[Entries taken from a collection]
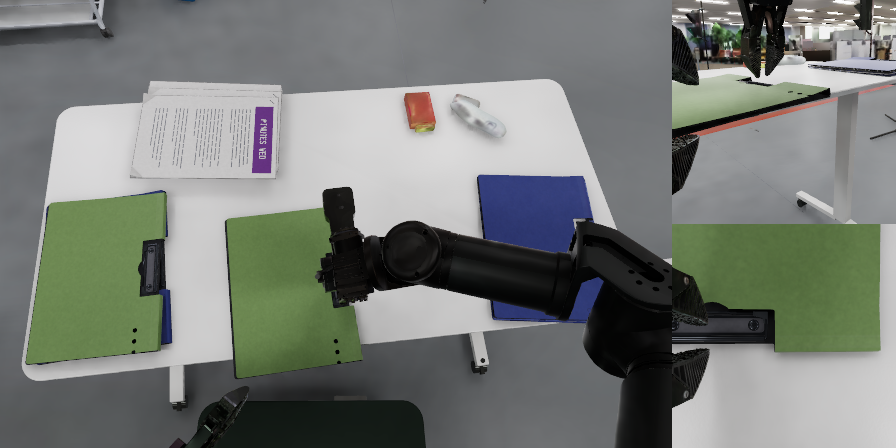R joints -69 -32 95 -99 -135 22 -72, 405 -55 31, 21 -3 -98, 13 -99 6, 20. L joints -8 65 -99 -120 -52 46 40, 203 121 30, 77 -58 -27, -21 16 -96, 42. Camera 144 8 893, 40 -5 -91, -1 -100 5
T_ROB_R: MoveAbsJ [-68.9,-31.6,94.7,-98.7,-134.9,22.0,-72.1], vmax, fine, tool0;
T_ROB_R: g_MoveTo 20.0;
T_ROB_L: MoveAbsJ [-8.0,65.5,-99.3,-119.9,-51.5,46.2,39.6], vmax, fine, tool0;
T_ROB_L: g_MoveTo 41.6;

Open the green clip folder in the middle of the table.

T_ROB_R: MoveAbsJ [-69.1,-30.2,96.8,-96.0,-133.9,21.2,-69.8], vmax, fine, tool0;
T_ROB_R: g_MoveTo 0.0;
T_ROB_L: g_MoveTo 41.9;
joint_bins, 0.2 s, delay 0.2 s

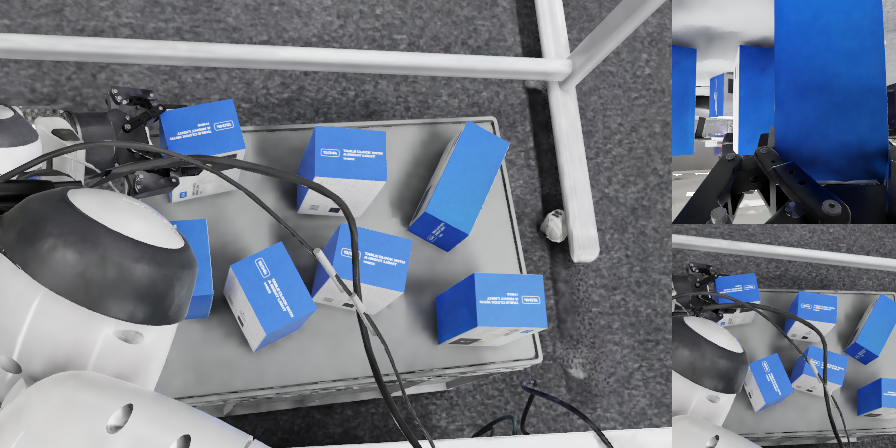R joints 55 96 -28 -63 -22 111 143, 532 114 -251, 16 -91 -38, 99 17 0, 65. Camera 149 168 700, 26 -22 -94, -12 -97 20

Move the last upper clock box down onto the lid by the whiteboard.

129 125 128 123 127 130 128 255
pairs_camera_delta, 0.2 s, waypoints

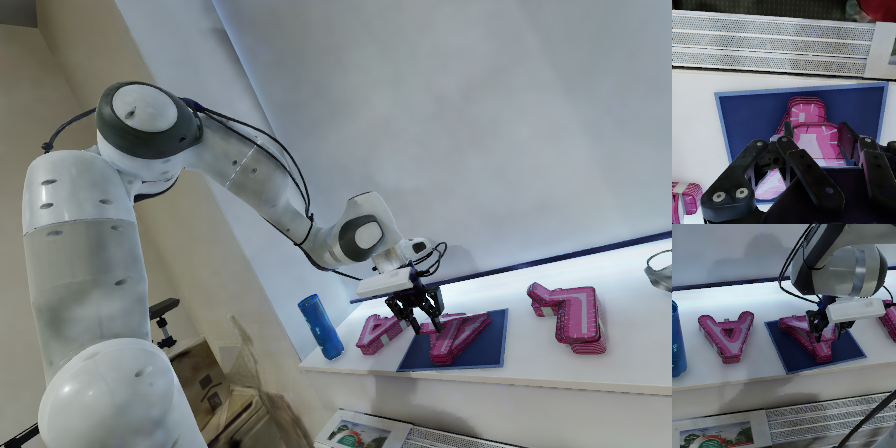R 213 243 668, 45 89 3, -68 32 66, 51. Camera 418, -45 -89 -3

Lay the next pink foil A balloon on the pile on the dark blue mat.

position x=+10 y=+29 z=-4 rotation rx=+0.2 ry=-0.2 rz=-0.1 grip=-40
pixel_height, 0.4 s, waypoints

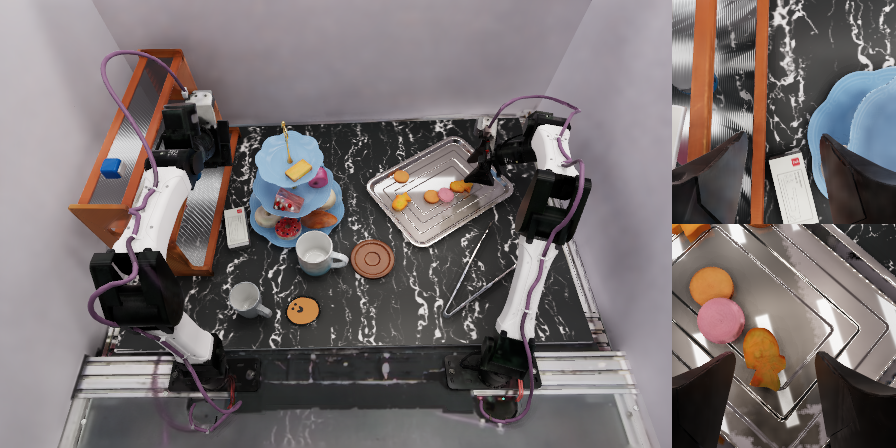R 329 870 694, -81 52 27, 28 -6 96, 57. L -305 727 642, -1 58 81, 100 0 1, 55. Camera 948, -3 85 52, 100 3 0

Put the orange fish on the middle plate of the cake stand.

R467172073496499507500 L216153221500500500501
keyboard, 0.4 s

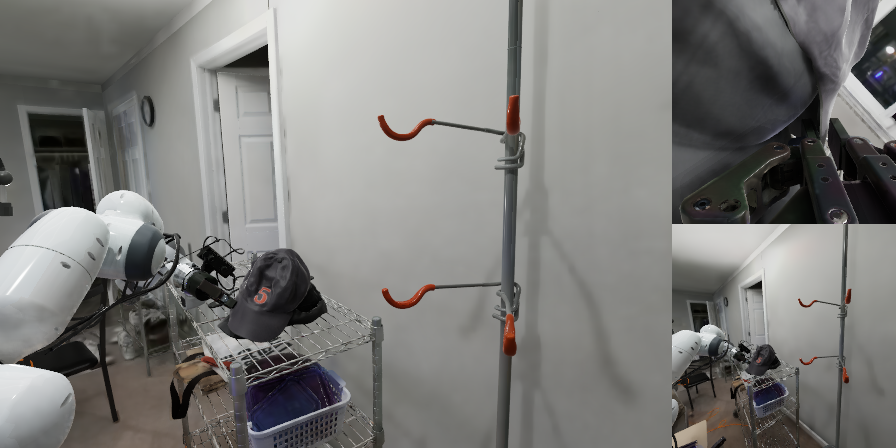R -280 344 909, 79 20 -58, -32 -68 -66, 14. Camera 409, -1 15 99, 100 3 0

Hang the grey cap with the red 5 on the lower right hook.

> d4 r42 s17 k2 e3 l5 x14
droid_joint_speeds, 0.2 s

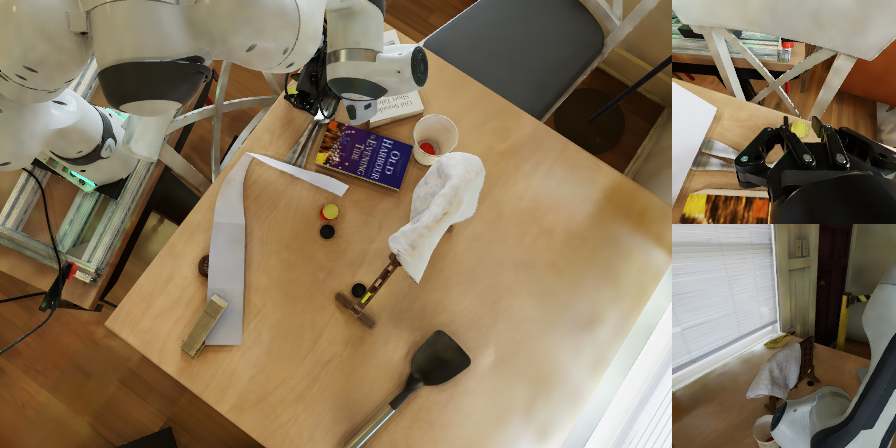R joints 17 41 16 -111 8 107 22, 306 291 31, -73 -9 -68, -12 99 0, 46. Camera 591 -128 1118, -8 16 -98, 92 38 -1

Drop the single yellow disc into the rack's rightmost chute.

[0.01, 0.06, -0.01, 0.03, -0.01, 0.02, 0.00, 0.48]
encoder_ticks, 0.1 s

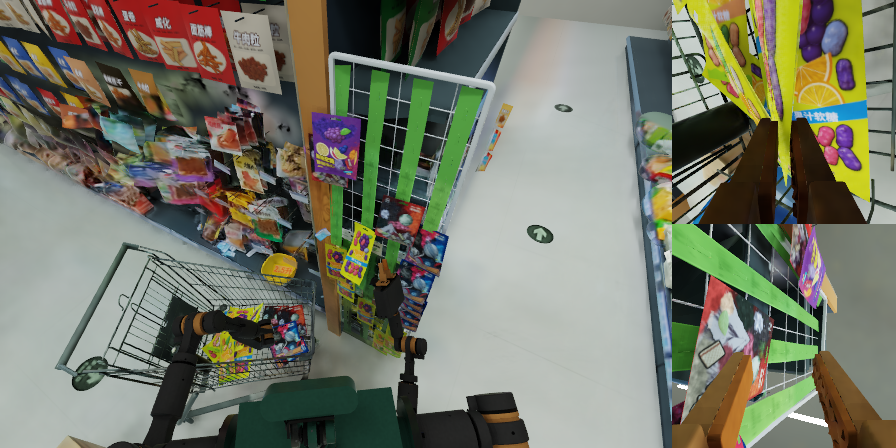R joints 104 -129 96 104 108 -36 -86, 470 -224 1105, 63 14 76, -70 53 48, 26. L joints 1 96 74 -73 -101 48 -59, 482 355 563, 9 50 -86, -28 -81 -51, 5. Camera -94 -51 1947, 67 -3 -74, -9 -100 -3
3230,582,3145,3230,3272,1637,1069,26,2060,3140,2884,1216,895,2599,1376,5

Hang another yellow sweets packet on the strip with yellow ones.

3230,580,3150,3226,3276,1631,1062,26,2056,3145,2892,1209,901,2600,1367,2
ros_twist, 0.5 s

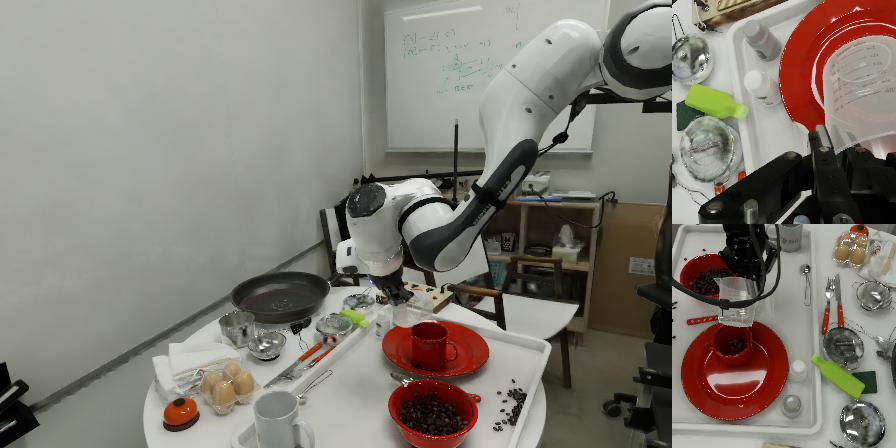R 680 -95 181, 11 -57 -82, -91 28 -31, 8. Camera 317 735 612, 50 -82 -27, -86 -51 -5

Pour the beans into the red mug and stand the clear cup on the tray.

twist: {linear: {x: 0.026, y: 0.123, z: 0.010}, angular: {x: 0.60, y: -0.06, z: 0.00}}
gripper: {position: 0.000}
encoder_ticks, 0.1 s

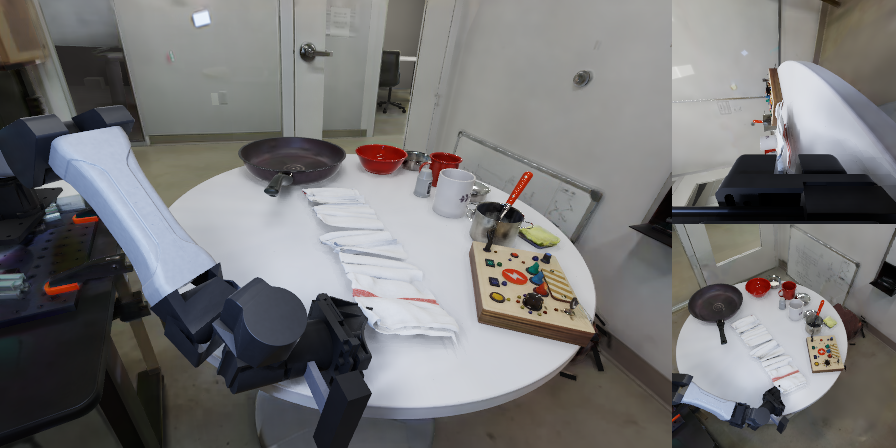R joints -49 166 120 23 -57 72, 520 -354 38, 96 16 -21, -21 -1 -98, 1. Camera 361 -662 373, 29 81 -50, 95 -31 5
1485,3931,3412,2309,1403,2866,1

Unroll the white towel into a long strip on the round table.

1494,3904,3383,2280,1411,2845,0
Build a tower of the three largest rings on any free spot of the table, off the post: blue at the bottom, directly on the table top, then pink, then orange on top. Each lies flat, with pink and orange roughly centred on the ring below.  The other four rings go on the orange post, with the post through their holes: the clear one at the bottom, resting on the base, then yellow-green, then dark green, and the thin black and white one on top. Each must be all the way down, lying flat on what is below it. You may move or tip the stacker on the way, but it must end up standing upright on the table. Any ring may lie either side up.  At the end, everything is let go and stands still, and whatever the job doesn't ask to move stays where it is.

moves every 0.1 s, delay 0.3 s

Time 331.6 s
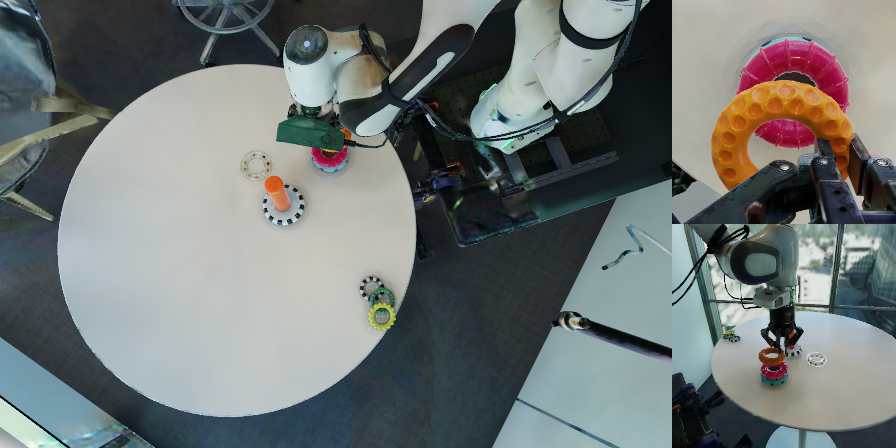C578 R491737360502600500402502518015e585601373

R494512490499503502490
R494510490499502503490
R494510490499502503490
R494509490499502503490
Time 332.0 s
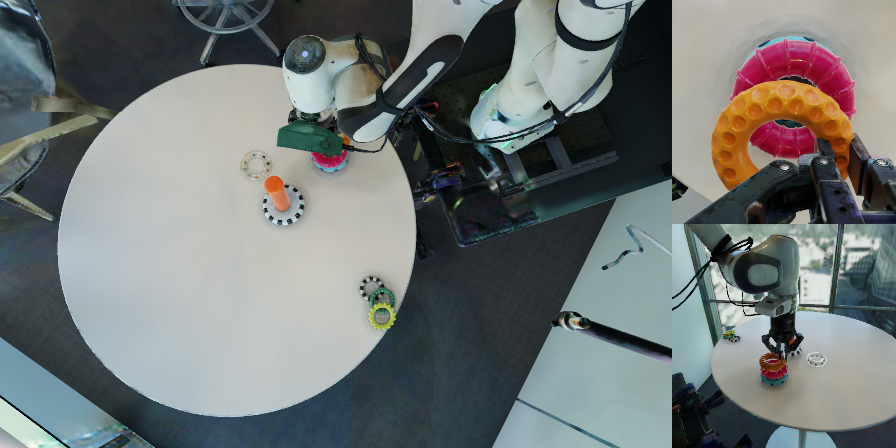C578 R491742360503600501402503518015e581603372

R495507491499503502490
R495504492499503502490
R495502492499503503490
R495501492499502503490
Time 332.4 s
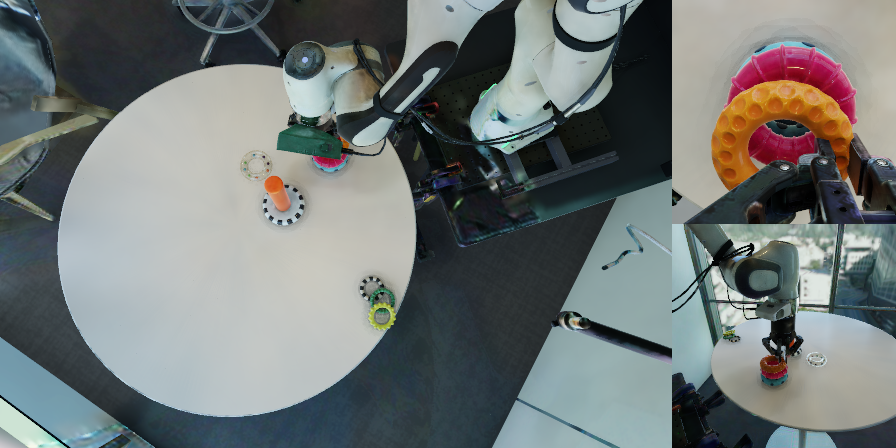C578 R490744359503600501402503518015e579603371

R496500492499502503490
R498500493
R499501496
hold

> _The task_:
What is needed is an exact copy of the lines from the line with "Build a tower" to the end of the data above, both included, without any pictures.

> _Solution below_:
Build a tower of the three largest rings on any free spot of the table, off the post: blue at the bottom, directly on the table top, then pink, then orange on top. Each lies flat, with pink and orange roughly centred on the ring below.  The other four rings go on the orange post, with the post through their holes: the clear one at the bottom, resting on the base, then yellow-green, then dark green, and the thin black and white one on top. Each must be all the way down, lying flat on what is below it. You may move or tip the stacker on the way, but it must end up standing upright on the table. Any ring may lie either side up.  At the end, everything is let go and stands still, and whatever the job doesn't ask to move stays where it is.

moves every 0.1 s, delay 0.3 s

Time 331.6 s
C578 R491737360502600500402502518015e585601373

R494512490499503502490
R494510490499502503490
R494510490499502503490
R494509490499502503490
Time 332.0 s
C578 R491742360503600501402503518015e581603372

R495507491499503502490
R495504492499503502490
R495502492499503503490
R495501492499502503490
Time 332.4 s
C578 R490744359503600501402503518015e579603371

R496500492499502503490
R498500493
R499501496
hold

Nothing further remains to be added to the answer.